L’espèce observée par cet agent ne peut être identifiée formellement à vue. Il s’agit là d’un Crossope aquatique (Neomys fodiens) ou d’un Crossope de Miller (Neomys anomalus), les deux seules espèces de musaraignes protégées sur le territoire national. Ces deux espèces, insectivores n’hibernent pas et, compte-tenu de leur métabolisme, se doivent de se nourrir intensément durant la journée, absorbant par conséquent leur propre poids par 24 heures. Certainement plus pour les femelles allaitantes ! Leur reproduction a lieu entre avril et septembre. Après une gestation d’une vingtaine de jours, la femelle met bas entre 3 et 12 jeunes d’environ 1 gramme.
Jadis, on prêtait des différences morphologiques évidentes entre les deux espèces. La Crossope aquatique, plus inféodée aux milieux lotiques, présenterait une frange de soies à la queue et du poil aux pattes postérieures. Elle serait plus grosse aussi, faisant d’elle la plus grande musaraigne d’Europe ! Sa salive toxique lui permettrait de neutraliser des invertébrés aquatiques ou terrestres, vers, escargots et même amphibiens, petits poissons, écrevisses, mammifères et oiseaux. La Crossope de Miller aurait une face inférieure plus grisâtre, une queue nettement plus courte et de section ronde….

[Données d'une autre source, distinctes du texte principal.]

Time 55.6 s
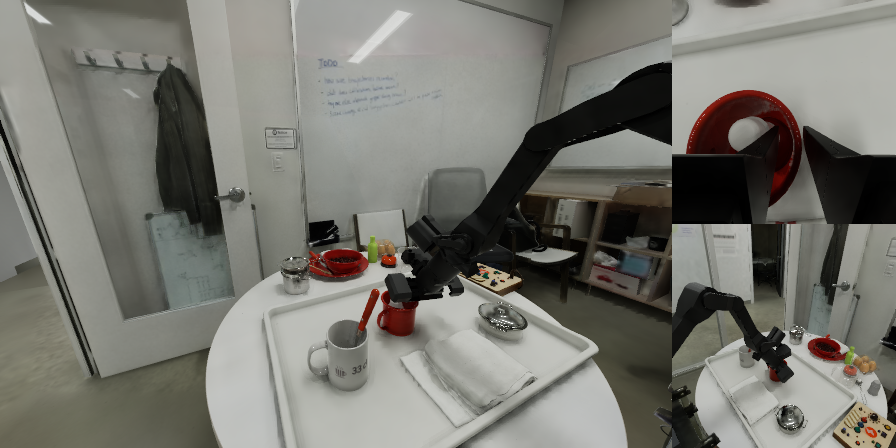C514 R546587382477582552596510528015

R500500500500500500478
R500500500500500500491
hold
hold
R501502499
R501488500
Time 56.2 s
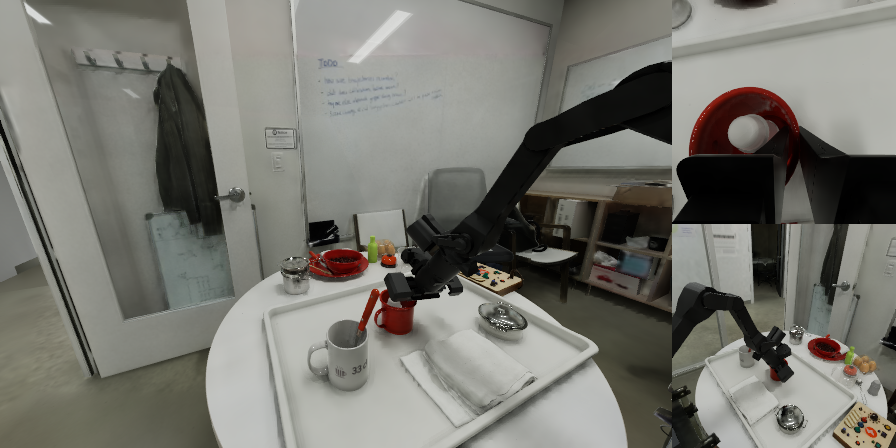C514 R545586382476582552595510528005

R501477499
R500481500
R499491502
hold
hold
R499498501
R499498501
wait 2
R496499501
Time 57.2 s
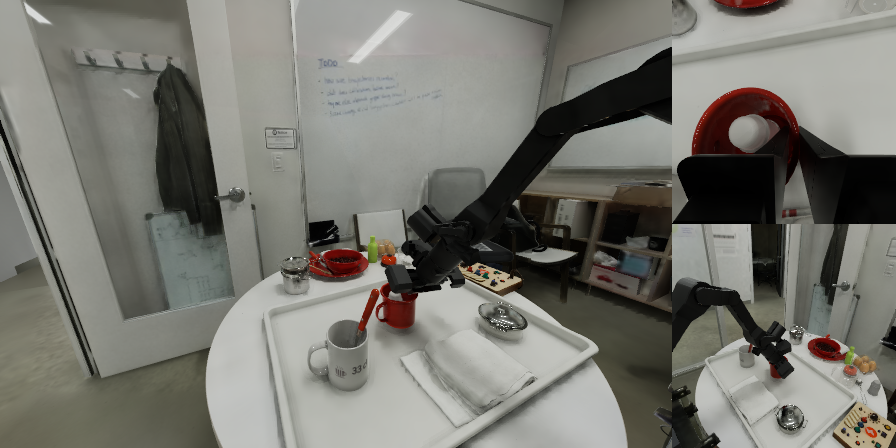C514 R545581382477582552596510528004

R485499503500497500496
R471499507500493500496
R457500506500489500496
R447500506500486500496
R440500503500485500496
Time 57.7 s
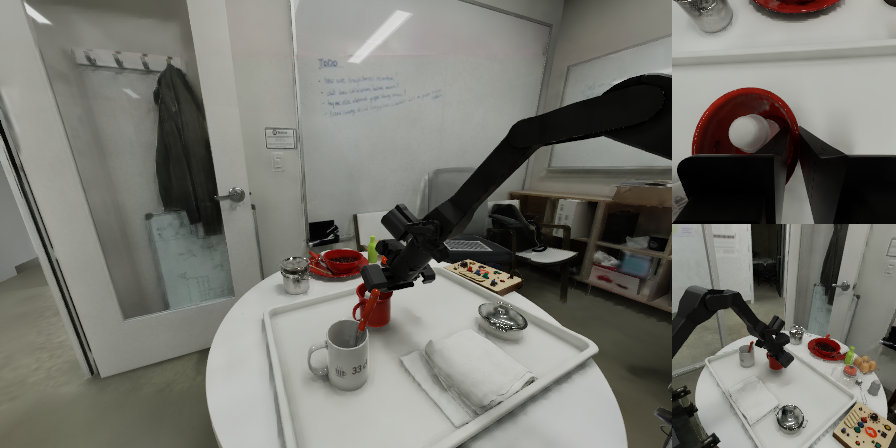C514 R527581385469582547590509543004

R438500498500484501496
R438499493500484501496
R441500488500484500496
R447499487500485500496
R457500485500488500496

Mais ce n’était sans compter sur l’avènement de la génétique qui devait clarifier la situation. Et de clarification… il n’y a pas eu ! Car ces différences morphologiques ne semblent pas corroborées par des différences génétiques ! C’est là une des disparités notable entre les taxonomistes actuels qui utilisent de plus en plus la génétique pour distinguer les espèces (voire les sous-espèces, variétés, etc.) et les agents de terrains, gestionnaires, qui tentent simplement de mettre un nom sur un taxon sur la base de critères morphologiques pour pouvoir ensuite émettre des idées pour la conservation et la gestion des espèces ou de leurs habitats. Par ailleurs, il est nécessaire de souligner que ces derniers critères morphologiques ne sont pas toujours évidents à noter selon leur taille, la possibilité de capture de l’animal et... la fugacité de l’observation !

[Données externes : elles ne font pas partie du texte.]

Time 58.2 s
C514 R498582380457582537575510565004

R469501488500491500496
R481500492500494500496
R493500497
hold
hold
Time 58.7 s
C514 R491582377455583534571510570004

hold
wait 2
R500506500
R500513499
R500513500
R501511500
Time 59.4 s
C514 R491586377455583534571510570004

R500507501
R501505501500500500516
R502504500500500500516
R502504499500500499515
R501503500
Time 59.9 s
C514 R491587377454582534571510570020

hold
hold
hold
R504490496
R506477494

Qu’importe pour cette fois, le technicien « bancairisera » la donnée au niveau du genre « Neomys » car à ce niveau de classification taxonomique, cette seule observation est importante. En effet, en regardant la base de données publique Biodiv’Ecrins du Parc national voisin, le contact de ce genre reste relativement rare. Depuis 1995, seules 5 observations de Crossope de Miller sont validées contre 17 observations de Crossope aquatique depuis 1978 ! A noter également que la majeure partie des données homologuées au niveau de l’espèce en région PACA le sont à partir d’individus trouvés morts le long des cours d’eau….
Les deux espèces sont semi-aquatiques. Plus que des menaces directes qui pèsent sur elles, l’artificialisation de leurs habitats (uniformisation des berges, calibrages de cours d’eau, drainages des zones humides par exemple) et la pollution des eaux affectent leurs populations.